Tibetan Transliteration
Tibetans have used a variety of their own scripts to record and transmit their own language since at least the eighth century. However, obviously few people outside of their own culture will every learn those scripts, and thus it is necessary when dealing with Tibetan language terms outside of Tibetan culture to represent Tibetan with other scripts. This is true whenever a non-Tibetan language publication needs to refer to the name of a Tibetan person, a Tibetan region is mapped with Tibetan place names, any publication refers to a Tibetan passage or technical term, and so forth. Unfortunately, Tibetan requires two distinct transliteration schemes – orthographic and phonetic – due to the considerable divergence between spelling and pronunciation. Thus we must deal with two distinct challenges:
- How does one write a Tibetan term in another script in such a way that its original Tibetan spelling can be easily and unambiguously discerned?
- How does one write a Tibetan in another script in such a way that the original sound of Tibetan speech, whether originally oral speech, or the pronunciation of written Tibetan passages, can be easily approximated?
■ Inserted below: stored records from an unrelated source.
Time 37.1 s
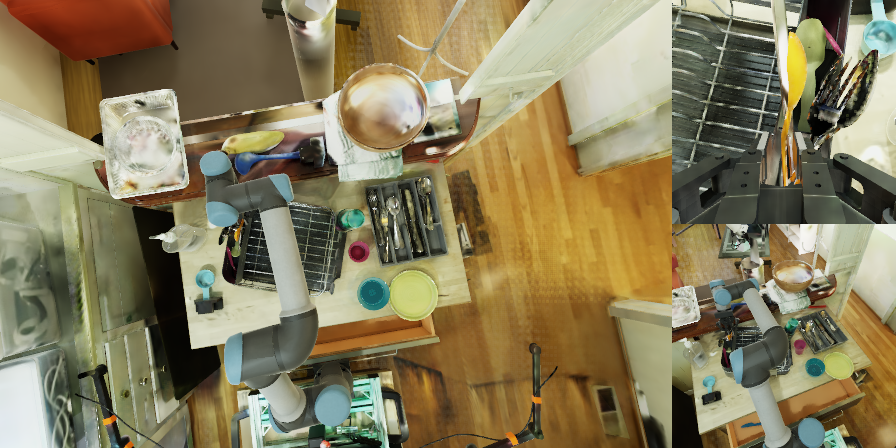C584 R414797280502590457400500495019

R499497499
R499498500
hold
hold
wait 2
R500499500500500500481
The present document focuses on both types of transliteration as it applies to the use of Roman script to transcribe Tibetan, and further on pronunciation of Roman script by English-language speakers. Our goal is to survey present systems in use, and propose drafts of standards for both types of systems as currently used within THDL. We hope to ultimately expand the document to include other scripts and language speakers as well as they pertain to representing Tibetan. However, we believe the initial focus on Roman script/English is justified, since they function as an international medium of communication more than any other script or language in the world. A general standard has emerged for orthographic transliteration in Roman script which is termed "Wylie," and we have adopted this with refinements to make it comprehensive. Unfortunately, no such standard has emerged for phonetic transliteration, and a bewildering array of imprecise and precise systems have produced a chaos of alternative renderings. We have formulated an easy to use system based that is concordant with Wylie and generally consonant with the most widespread practices.